[Python-Dev] Re: A `cogen' module [was: Re: PEP 218 (sets); moving set.py to Lib]

Guido van Rossum guido@python.org
Wed, 28 Aug 2002 13:58:18 -0400


> Granted, thanks!  I postponed optimisations for the first draft of `cogen',
> but if it looks acceptable overall, we can try to get some speed of it now.

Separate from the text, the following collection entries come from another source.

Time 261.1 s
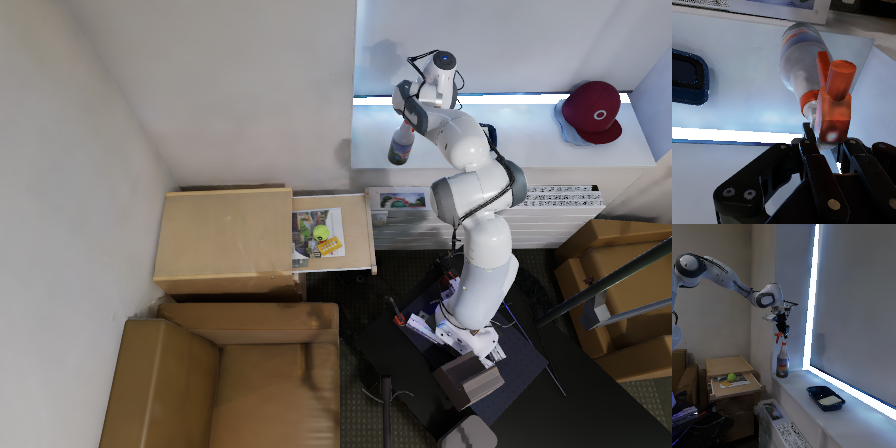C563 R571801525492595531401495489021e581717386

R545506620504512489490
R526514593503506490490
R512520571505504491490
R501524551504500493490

I'm not saying that it looks good overall -- I'd like to defer to Tim,
who has used and written this kind of utities for real, and who
probably has a lot of useful feedback.  Right now, he's felled by some
kind of ilness though.

> > def cartesian(*sequences):
> >     if len(sequences) == 0:
> >         yield []
> >     else:
> >         head, tail = sequences[:-1], sequences[-1]
> >         for x in cartesian(*head):
> >             for y in tail:
> >                     yield x + [y]
> 
> > I also wonder if perhaps ``tail = list(tail)'' should be inserted
> > just before the for loop, so that the arguments may be iterators as
> > well.
> 
> `cogen' does not make any special effort for protecting iterators
> given as input sequences.  `cartesian' is surely not the only place
> where iterators would create a problem.  Solving it as a special
> case for `cartesian' only is not very nice.  Of course, we might
> transform all sequences into lists everywhere in `cogen', but
> `list'-ing a list copies it, and I'm not sure this would be such a
> good idea in the end.

Hm.  All but the last will be iterated over many times.  In practice
the inputs will be relatively small (I can't imagine using this for
sequences with 100s of 1000s elements).  Or you might sniff the type
and avoid the copy if you know it's a list or tuple.  Or you might use
Oren's favorite rule of thumb and listify it when iter(x) is iter(x)
(or iter(x) is x).

> Best may be to let the user explicitly transform input iterators into
> lists by calling `list' explicitly those arguments.  That might be an
> acceptable compromise.

Maybe.

> > I expect that Eric Raymond's powerset is much faster than your recursive
> > subsets() [...]
> 
> Very likely, yes.  I started `cogen' with algorithms looking a bit all
> alike, and did not look at speed.  OK, I'll switch.  I do not have Eric's
> algorithm handy, but if I remember well, it merely mapped successive
> integers to subsets by associating each bit with an element.

def powerset(base):
    """Powerset of an iterable, yielding lists."""
    pairs = [(2**i, x) for i, x in enumerate(base)]
    for n in xrange(2**len(pairs)):
        yield [x for m, x in pairs if m&n]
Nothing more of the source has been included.